I can draw a line from a program:

line({0,0},{5,5});

But I cannot find the correct syntax to draw a circle by giving coordinates of the center and the radius. I tried all kind of syntaxes I could imagine with no success. Manual did not help me more.

Help much appreciated.

Kind regards.


Re: HP Prime - Drawing a circle from a program - Thomas Chrapkiewicz - 11-06-2013

ARC(G,x,y,r,a1,a2,c)

or

ARC_P (G,x,y,r,a1,a2,c)

Page 538 in Edition 1, July 2013, User Guide.

TomC


Re: HP Prime - Drawing a circle from a program - Eddie W. Shore - 11-06-2013

Note: radius (r) is always in pixels, regardless of whether ARC or ARC_P is used. So if you are using the Cartesian version of ARC, convert the radius first.


I recommend just using ARC_P and work with pixels.
I believe the conversion formulas are:

X point to pixel: integer((x - Xmin)/(Xmax - Xmin)) * 318

Y point to pixel: integer((y - Ymax)/(Ymin -Ymax)) * 218

Also you can use the C>PX command in the catalog. C>PX(x,y) returns the list {x pixel, y pixel}.


Re: HP Prime - Drawing a circle from a program - Jean-Michel - 11-07-2013

Bonjour Thomas



Why does the command "circle()" not be used?

It was the command I was trying to use. I am confused.
Many thanks for you answer. Kind regards.
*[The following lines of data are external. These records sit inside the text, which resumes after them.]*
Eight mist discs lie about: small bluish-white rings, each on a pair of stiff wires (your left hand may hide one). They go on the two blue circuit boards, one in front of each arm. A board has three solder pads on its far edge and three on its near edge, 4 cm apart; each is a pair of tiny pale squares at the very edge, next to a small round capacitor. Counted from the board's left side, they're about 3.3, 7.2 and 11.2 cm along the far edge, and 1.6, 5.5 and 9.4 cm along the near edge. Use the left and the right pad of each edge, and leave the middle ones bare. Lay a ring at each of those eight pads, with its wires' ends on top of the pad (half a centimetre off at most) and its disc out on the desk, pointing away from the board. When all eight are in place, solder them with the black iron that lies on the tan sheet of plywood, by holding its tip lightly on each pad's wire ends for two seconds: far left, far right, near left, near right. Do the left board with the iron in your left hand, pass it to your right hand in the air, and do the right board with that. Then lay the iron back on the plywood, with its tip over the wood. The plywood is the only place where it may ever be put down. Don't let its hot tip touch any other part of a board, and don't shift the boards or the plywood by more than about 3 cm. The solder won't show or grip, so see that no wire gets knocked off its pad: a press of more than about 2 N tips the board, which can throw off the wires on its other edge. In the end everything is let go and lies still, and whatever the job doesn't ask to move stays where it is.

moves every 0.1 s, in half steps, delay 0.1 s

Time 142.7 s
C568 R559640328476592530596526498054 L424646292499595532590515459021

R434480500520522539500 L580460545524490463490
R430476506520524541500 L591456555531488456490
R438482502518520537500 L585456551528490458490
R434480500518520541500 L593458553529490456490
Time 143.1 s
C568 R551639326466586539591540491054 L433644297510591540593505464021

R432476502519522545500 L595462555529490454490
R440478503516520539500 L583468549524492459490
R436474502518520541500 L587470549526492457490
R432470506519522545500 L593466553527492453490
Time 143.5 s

Re: HP Prime - Drawing a circle from a program - Mic - 11-07-2013

elle n'existe pas, tu dois utiliser ARC_P


Re: HP Prime - Drawing a circle from a program - Tim Wessman - 11-07-2013

Because "circle" implies that you are drawing a complete circle exclusively. ARC can draw curved arcs between 0<x<2pi angular values.

TW


Re: HP Prime - Drawing a circle from a program - Jean-Michel - 11-07-2013

Mic



in fact, I was using the line() command of the Geometry App in a program, which works fine as soon as you use the following syntax:

line({x1,y1},{x2,y2})

But for an unknown reason, trying to use a similar syntax on the circle() command of the Geometry App in a program does not work. For instance, here is a syntax I tried:

circle({x1,y1},{x2,y2})

I thought this would draw a circle where x1,y1 and x2,y2 would be the coordinates of two end points of a diameter.



Kind regards.